Researchers decipher the shape of the sodium/potassium ion pump

October 25, 2006 Researchers decipher the shape of the sodium/potassium ion pump

Channel surfing. Charged oxygen atoms (red) deep inside a sodium/potassium pump are part of a filter that allows only ions with the correct charge to pass from one side of the cell's membrane to the other.

Proteins studding the surface of cell membranes are vital to the cell, transmitting signals and maintaining equilibrium by moving charged molecules — ions — from one side to the other. Some of these proteins even use energy by acting as pumps, specialized channels with gates that strictly open one at a time to usher ions in and out in a tightly controlled manner.

The sodium/potassium (Na/K) ion pump is one of the most prevalent: It occurs in every cell in the human body, and is a frequent target of heart-failure medications. But although researchers have a reasonable model of the protein’s outer structure, they’re still working to determine the shape of its inner channel and, therefore, still trying to understand how best to manipulate it.

Two new papers from Rockefeller University professor David Gadsby, head of the Laboratory of Cardiac and Membrane Physiology, go a long way toward describing the shape of the gated channel in the Na/K pump and providing an understanding of how this pump — and others like it — collects ions on one side and releases them on the other.

Many of the residues in an ion pump have an electrical charge that works to either draw in or repel approaching ions, allowing only those with the correct charge to flow through to their destination. Using a lethal marine toxin, Gadsby and postdoctoral associates Pablo Artigas and Nicolбs Reyes disabled the gates of the Na/K pump and used an amplifying method called the patch-clamp technique to measure ion flow through individual protein pumps. Once they’d unlocked the channel gates, the researchers attached molecular markers to amino acids within the channel and then sent charged chemicals through it to see whether, and how, interactions between the molecules impacted the ion stream.
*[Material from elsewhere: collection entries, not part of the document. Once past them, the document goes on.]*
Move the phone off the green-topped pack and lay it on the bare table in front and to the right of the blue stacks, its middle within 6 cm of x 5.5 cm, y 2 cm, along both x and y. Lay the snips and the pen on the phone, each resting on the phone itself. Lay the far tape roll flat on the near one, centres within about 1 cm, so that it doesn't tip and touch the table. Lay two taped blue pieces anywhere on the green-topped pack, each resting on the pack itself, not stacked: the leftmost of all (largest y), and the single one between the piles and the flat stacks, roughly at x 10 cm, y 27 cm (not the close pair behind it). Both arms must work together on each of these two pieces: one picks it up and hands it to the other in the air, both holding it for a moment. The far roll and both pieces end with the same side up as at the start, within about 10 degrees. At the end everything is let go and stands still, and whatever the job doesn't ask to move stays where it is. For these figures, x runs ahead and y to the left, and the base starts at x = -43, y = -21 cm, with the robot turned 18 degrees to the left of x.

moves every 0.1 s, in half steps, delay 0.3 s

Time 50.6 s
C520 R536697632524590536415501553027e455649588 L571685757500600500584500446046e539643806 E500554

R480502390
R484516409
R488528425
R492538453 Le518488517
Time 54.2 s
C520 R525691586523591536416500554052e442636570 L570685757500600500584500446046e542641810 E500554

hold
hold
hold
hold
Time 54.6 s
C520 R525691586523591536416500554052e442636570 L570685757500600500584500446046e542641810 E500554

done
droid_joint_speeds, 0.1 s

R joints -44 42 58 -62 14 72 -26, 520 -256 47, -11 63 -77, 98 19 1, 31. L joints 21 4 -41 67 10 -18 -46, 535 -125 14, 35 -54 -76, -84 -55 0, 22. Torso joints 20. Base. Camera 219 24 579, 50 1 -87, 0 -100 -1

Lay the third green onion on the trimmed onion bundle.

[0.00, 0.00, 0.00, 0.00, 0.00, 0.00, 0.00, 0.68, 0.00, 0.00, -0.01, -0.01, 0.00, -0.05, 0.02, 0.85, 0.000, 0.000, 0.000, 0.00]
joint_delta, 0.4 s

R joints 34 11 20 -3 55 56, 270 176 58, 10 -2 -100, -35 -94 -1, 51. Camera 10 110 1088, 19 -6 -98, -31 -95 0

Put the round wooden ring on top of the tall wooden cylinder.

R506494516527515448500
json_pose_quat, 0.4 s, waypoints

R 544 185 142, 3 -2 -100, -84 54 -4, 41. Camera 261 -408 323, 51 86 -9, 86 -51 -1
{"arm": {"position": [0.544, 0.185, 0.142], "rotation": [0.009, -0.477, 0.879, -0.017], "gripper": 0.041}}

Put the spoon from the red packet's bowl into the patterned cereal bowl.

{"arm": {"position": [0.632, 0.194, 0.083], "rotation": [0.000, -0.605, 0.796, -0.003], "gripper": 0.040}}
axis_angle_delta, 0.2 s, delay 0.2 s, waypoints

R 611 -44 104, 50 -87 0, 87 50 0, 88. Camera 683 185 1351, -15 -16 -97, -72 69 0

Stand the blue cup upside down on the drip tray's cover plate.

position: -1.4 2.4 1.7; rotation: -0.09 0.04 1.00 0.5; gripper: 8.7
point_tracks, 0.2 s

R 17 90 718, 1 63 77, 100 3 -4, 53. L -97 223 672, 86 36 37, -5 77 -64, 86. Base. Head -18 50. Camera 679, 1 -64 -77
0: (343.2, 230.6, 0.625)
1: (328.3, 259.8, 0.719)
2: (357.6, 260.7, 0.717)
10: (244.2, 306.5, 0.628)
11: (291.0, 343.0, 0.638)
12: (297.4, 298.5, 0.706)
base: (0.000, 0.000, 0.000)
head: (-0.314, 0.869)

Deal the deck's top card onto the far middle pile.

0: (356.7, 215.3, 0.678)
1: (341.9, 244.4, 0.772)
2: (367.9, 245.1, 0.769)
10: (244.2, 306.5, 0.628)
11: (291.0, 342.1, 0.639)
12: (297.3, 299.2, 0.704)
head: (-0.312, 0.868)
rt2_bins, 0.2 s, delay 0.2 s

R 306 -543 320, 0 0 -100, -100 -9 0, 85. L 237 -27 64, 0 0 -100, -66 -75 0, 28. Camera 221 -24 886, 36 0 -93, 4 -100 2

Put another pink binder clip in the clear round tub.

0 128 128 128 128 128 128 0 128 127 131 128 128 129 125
In research published in August in the Proceedings of the National Academy of Sciences, Gadsby and Artigas studied two of the protein’s amino acids that react with digoxin, a cardiac drug known to target the Na/K pump. By altering the two residues it binds to and measuring the resulting change in the ion stream, the scientists were able to determine where those residues are located: in a wide opening near the mouth of the channel.

A month later, in a paper in the September 28 issue of Nature, Gadsby and Reyes used the same residue-altering technique to further untangle the shape of the ion pathway. Their results show that two adjacent residues have a vastly different effect on ion flow: Altering one of them slows the current, while altering the other stops it completely. This, Gadsby says, implies that the ion channel is shaped much like a funnel, with a wide outer region that narrows quite suddenly. Deeper in the narrow neck of the funnel is a filter, made of negatively charged residues, that selects for positively charged ions. By altering just a single residue to reverse its charge, the researchers were actually able to switch the selectivity of the filter. “We’d taken this beautiful pump, which had evolved to attract positive sodium and potassium ions and bind them, and completely reversed its preference to negative ions,” he says.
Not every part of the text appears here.